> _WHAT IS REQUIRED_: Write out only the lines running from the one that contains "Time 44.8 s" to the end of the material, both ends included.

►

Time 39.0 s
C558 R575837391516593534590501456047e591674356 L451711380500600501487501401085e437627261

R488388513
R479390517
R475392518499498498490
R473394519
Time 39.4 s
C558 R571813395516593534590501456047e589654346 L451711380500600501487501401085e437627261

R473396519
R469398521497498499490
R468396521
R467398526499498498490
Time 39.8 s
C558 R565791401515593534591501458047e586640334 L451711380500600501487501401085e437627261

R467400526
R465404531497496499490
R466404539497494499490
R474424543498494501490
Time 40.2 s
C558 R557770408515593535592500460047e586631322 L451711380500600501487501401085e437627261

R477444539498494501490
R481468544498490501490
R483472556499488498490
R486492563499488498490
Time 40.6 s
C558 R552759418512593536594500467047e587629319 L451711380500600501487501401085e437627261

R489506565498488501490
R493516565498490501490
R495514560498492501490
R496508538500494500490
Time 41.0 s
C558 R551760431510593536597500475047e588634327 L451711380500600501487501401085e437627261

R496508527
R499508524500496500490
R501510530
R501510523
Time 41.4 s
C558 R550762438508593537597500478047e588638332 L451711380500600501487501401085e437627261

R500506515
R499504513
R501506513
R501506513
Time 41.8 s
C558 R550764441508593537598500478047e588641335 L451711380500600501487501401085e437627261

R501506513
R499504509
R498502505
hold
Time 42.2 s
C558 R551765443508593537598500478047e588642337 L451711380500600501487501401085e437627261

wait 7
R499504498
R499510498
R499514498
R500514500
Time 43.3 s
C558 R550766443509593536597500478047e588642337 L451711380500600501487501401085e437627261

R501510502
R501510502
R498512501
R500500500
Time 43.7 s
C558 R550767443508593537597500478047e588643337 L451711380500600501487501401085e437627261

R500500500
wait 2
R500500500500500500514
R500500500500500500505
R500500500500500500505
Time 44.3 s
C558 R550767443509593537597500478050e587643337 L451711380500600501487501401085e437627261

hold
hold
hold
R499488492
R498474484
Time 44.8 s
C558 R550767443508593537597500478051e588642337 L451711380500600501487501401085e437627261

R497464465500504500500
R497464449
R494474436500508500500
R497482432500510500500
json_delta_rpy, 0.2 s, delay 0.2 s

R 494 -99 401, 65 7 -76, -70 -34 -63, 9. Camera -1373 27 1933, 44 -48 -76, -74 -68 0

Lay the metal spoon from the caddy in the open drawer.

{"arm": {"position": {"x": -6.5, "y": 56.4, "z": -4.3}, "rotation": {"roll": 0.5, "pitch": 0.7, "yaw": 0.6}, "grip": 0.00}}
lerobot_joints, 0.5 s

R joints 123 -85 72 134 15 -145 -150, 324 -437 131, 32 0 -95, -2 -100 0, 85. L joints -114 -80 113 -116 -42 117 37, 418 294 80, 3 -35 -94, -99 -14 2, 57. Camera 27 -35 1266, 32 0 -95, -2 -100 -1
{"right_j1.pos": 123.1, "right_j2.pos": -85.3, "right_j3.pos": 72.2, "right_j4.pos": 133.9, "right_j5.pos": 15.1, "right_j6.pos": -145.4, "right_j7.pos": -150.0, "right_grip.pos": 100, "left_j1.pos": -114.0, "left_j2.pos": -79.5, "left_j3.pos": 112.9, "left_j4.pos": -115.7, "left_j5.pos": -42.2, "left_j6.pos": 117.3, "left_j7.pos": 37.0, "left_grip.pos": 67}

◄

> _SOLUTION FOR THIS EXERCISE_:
Time 44.8 s
C558 R550767443508593537597500478051e588642337 L451711380500600501487501401085e437627261

R497464465500504500500
R497464449
R494474436500508500500
R497482432500510500500
json_delta_rpy, 0.2 s, delay 0.2 s

R 494 -99 401, 65 7 -76, -70 -34 -63, 9. Camera -1373 27 1933, 44 -48 -76, -74 -68 0

Lay the metal spoon from the caddy in the open drawer.

{"arm": {"position": {"x": -6.5, "y": 56.4, "z": -4.3}, "rotation": {"roll": 0.5, "pitch": 0.7, "yaw": 0.6}, "grip": 0.00}}
lerobot_joints, 0.5 s

R joints 123 -85 72 134 15 -145 -150, 324 -437 131, 32 0 -95, -2 -100 0, 85. L joints -114 -80 113 -116 -42 117 37, 418 294 80, 3 -35 -94, -99 -14 2, 57. Camera 27 -35 1266, 32 0 -95, -2 -100 -1
{"right_j1.pos": 123.1, "right_j2.pos": -85.3, "right_j3.pos": 72.2, "right_j4.pos": 133.9, "right_j5.pos": 15.1, "right_j6.pos": -145.4, "right_j7.pos": -150.0, "right_grip.pos": 100, "left_j1.pos": -114.0, "left_j2.pos": -79.5, "left_j3.pos": 112.9, "left_j4.pos": -115.7, "left_j5.pos": -42.2, "left_j6.pos": 117.3, "left_j7.pos": 37.0, "left_grip.pos": 67}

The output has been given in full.